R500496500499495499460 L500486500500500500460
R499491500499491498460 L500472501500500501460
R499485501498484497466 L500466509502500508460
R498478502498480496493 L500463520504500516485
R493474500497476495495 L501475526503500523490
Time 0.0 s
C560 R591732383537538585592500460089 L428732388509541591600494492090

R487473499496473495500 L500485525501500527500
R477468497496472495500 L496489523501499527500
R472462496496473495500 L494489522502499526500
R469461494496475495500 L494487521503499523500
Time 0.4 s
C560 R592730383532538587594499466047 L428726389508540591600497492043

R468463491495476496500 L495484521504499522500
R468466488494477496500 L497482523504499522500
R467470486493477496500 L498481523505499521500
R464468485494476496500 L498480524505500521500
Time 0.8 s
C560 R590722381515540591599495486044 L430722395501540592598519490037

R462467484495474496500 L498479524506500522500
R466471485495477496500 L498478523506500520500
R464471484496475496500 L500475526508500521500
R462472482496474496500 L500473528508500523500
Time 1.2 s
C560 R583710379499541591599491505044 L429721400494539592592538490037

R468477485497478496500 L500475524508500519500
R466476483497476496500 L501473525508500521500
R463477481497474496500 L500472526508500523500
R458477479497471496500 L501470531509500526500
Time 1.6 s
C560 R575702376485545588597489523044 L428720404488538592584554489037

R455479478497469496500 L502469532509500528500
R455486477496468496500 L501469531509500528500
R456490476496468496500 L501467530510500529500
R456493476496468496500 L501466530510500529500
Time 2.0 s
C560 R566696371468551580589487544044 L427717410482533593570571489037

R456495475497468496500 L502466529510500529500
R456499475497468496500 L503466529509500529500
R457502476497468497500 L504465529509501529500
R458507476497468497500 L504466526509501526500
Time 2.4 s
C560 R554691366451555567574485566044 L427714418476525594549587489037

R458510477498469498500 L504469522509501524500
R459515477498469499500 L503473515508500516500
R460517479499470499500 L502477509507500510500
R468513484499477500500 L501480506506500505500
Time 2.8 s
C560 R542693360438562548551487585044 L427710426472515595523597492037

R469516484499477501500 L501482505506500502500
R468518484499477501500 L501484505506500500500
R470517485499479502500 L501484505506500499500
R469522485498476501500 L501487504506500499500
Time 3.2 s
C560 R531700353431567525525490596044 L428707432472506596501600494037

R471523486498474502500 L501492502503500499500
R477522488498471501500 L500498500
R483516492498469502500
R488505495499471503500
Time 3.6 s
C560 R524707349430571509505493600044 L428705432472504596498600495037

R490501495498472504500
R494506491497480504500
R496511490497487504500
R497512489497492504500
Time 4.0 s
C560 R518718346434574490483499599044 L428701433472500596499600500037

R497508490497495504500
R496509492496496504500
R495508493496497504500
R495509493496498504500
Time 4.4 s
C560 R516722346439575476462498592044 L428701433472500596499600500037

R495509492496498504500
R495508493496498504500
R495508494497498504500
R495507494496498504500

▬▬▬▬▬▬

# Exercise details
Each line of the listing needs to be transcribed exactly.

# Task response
R500496500499495499460 L500486500500500500460
R499491500499491498460 L500472501500500501460
R499485501498484497466 L500466509502500508460
R498478502498480496493 L500463520504500516485
R493474500497476495495 L501475526503500523490
Time 0.0 s
C560 R591732383537538585592500460089 L428732388509541591600494492090

R487473499496473495500 L500485525501500527500
R477468497496472495500 L496489523501499527500
R472462496496473495500 L494489522502499526500
R469461494496475495500 L494487521503499523500
Time 0.4 s
C560 R592730383532538587594499466047 L428726389508540591600497492043

R468463491495476496500 L495484521504499522500
R468466488494477496500 L497482523504499522500
R467470486493477496500 L498481523505499521500
R464468485494476496500 L498480524505500521500
Time 0.8 s
C560 R590722381515540591599495486044 L430722395501540592598519490037

R462467484495474496500 L498479524506500522500
R466471485495477496500 L498478523506500520500
R464471484496475496500 L500475526508500521500
R462472482496474496500 L500473528508500523500
Time 1.2 s
C560 R583710379499541591599491505044 L429721400494539592592538490037

R468477485497478496500 L500475524508500519500
R466476483497476496500 L501473525508500521500
R463477481497474496500 L500472526508500523500
R458477479497471496500 L501470531509500526500
Time 1.6 s
C560 R575702376485545588597489523044 L428720404488538592584554489037

R455479478497469496500 L502469532509500528500
R455486477496468496500 L501469531509500528500
R456490476496468496500 L501467530510500529500
R456493476496468496500 L501466530510500529500
Time 2.0 s
C560 R566696371468551580589487544044 L427717410482533593570571489037

R456495475497468496500 L502466529510500529500
R456499475497468496500 L503466529509500529500
R457502476497468497500 L504465529509501529500
R458507476497468497500 L504466526509501526500
Time 2.4 s
C560 R554691366451555567574485566044 L427714418476525594549587489037

R458510477498469498500 L504469522509501524500
R459515477498469499500 L503473515508500516500
R460517479499470499500 L502477509507500510500
R468513484499477500500 L501480506506500505500
Time 2.8 s
C560 R542693360438562548551487585044 L427710426472515595523597492037

R469516484499477501500 L501482505506500502500
R468518484499477501500 L501484505506500500500
R470517485499479502500 L501484505506500499500
R469522485498476501500 L501487504506500499500
Time 3.2 s
C560 R531700353431567525525490596044 L428707432472506596501600494037

R471523486498474502500 L501492502503500499500
R477522488498471501500 L500498500
R483516492498469502500
R488505495499471503500
Time 3.6 s
C560 R524707349430571509505493600044 L428705432472504596498600495037

R490501495498472504500
R494506491497480504500
R496511490497487504500
R497512489497492504500
Time 4.0 s
C560 R518718346434574490483499599044 L428701433472500596499600500037

R497508490497495504500
R496509492496496504500
R495508493496497504500
R495509493496498504500
Time 4.4 s
C560 R516722346439575476462498592044 L428701433472500596499600500037

R495509492496498504500
R495508493496498504500
R495508494497498504500
R495507494496498504500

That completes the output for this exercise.